“没有家人?”边令诚的脸色立即阴沉了下来,“那某家向谁宣旨?”
边令诚生气倒并不是因为无法宣旨,而是吴关没有家人,那他向谁索贿去?
本来以为是美差一件,兴冲冲而来,想着满载而归,结果却是连鸡毛都捞不到一根,如何不气急败坏?
绿芹溪在接到小太监通知的时候就召来了与吴关熟识的李锁儿,详细询问了吴关的身世,知道吴关还有个叔父,只是吴关向来不愿与其来往,不由颇为踌躇,后来突然想出了一个计策。

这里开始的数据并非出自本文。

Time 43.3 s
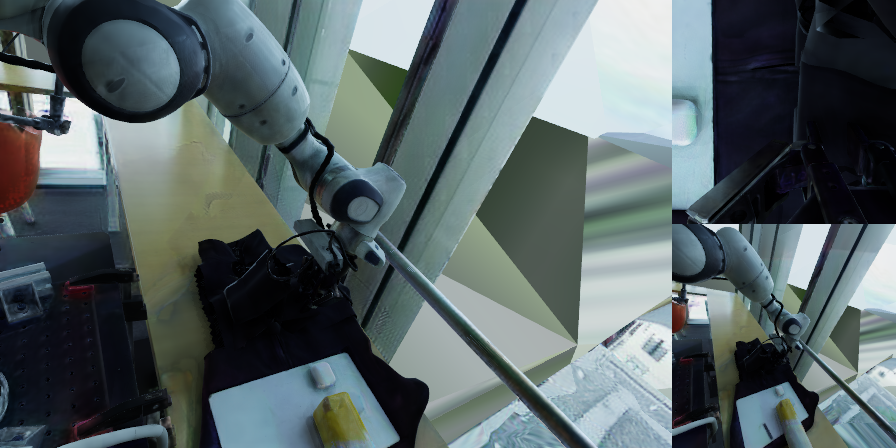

绿芹溪见边令诚生气,呵呵笑道:“边将军莫要着急,吴关虽然是孤儿,但他宅中并非无人...”
“此话怎讲?”边令诚脸色略微缓和。
“实不相瞒,吴关与小女已有媒妁之约,吴关已经下了聘礼,婚事已定,而今吴关远征,平时都是小女在吴关宅中洒扫照料。边将军远来辛劳,小女早已在吴关宅中预备好茶水等待,还请边将军屈尊光临!”

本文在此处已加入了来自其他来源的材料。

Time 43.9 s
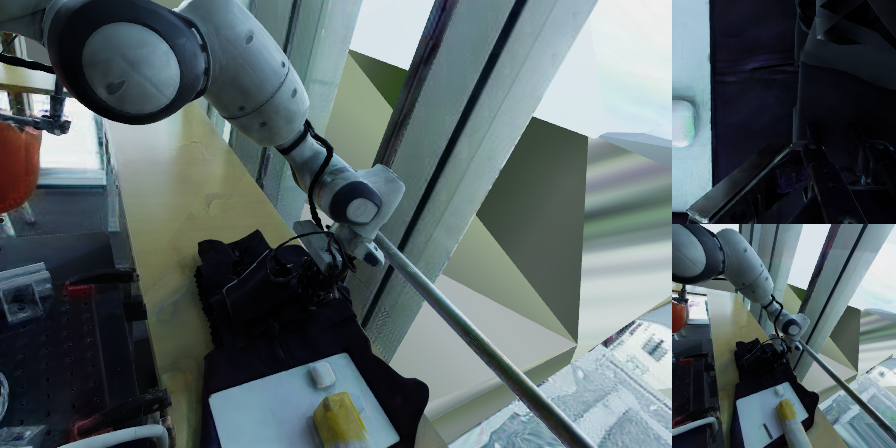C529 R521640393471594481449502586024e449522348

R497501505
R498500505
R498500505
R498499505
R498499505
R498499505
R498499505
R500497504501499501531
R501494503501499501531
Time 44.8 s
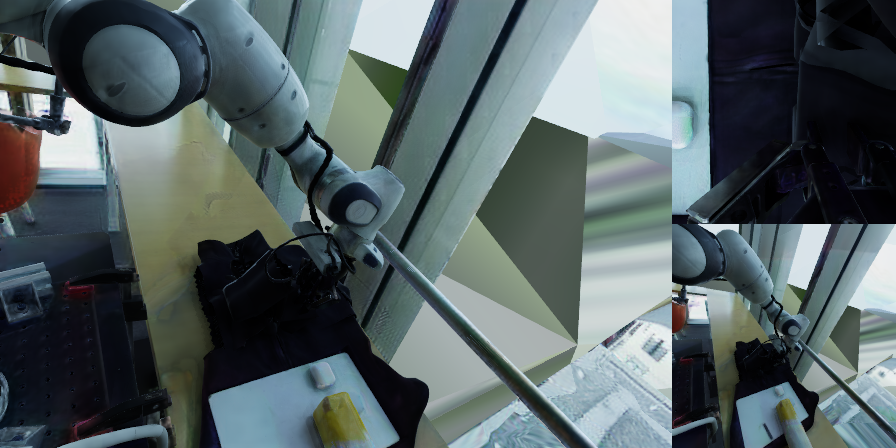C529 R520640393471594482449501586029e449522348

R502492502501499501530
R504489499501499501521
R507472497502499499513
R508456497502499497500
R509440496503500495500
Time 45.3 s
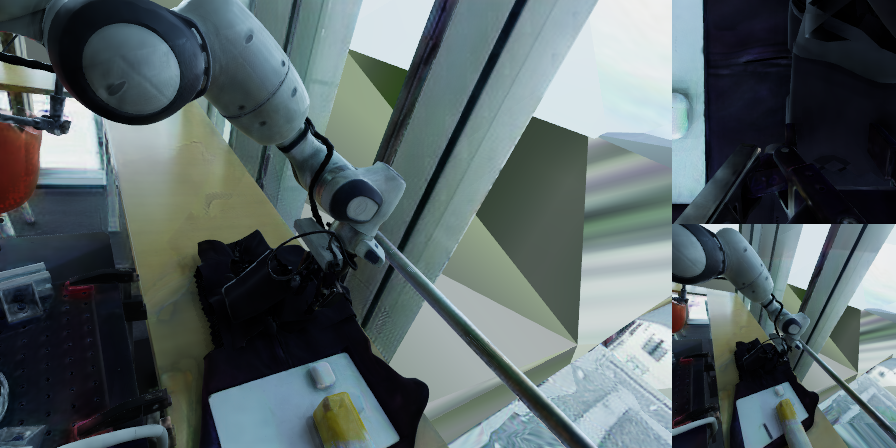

边令诚心中立即高兴了起来,心想只要有着落就好,既然你绿芹溪认下这事来,那一切就向你讨要。
“有人就好,那咱们还愣着干甚?直接去往吴关宅中吧,某家也见识一下大富翁的气派!”
一行人马、车辆在绿芹溪的带领下浩浩荡荡开往吴关院中。
裴正听说吴关已经给绿伊下了聘礼,初时很是惊讶,后来一想这事不对,真要如此肯定是一个大事件,试想给一县之主的千金下聘礼肯定要轰动全县,各地乡绅名望都要见礼祝贺才对。
至今却是从未听说过任何消息。
不好!这个老狐狸绿芹溪肯定是想借着宣旨的机会,将其女儿与吴关的暧昧关系造成既成事实,从而堵住其他媒人的口。
“无耻!无耻!”
裴正心中暗骂绿芹溪,他本来是想从自己的孙女中挑一个嫁给吴关作妻的,而今却被别人抢了先。

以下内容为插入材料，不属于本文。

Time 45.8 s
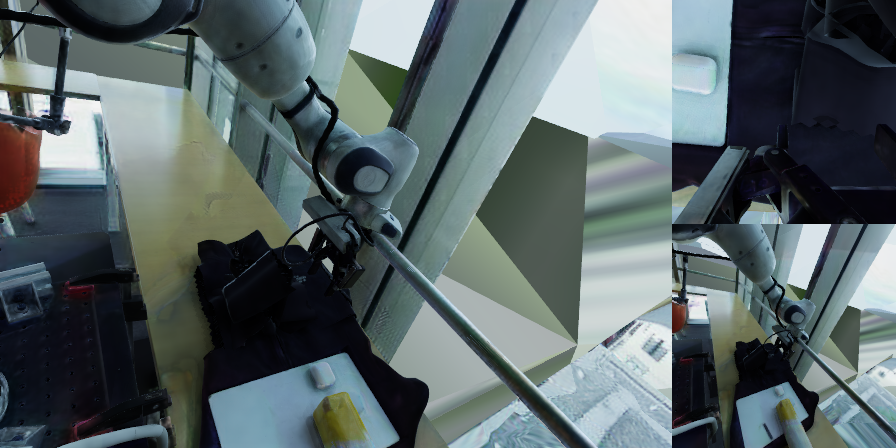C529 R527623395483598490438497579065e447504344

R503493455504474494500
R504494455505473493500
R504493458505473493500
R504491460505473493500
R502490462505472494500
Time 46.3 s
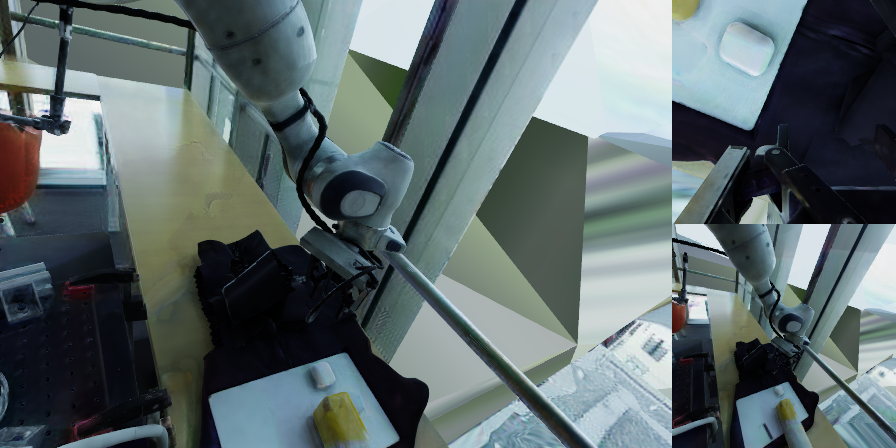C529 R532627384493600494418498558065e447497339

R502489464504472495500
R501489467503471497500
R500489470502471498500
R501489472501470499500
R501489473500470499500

想到吴关是一个挣钱的机器,并且前途不可限量,裴正心中便如丢失了全部家财一般痛苦。
一会儿我一定要当着边将军的面儿戳穿绿芹溪的把戏!裴正气鼓鼓地暗下决心。
许多现代人认为古代是一夫多妻制,实际上从古以来中国就是一夫一妻制,其他的都是妾,地位和丫鬟差不多。
只有正妻才有正统地位,才享有家庭的权力。妾生的儿女称为庶出,没有地位,甚至连继承权都没有。所以古代女人千方百计争取正妻的地位,没有愿意做妾的。
边令诚一边走一边敲打绿芹溪:“绿名府,听说泾阳县颇多纺织、打铁、木器行业,人们都富得流油,比京城还要富裕,想必府衙仓库早已堆积如山,贯朽粟腐了吧?”
绿芹溪在官场摸爬滚打多年,对边令诚的心思如何不知?
绿芹溪呵呵笑道:“边将军莫要取笑,小小县城如何能与京城相比,近两年在吴关大力兴办水车事业以来,百姓才能勉强吃得饱饭,不过确实比以前强了不少...”
边令诚不悦道:“绿名府如此哭穷,难道怕某家吃你的饭?”
“哪里话,县城虽小,但也是尽心尽力招待将军,某已备下薄礼,还望将军笑纳!”绿芹溪拱手道。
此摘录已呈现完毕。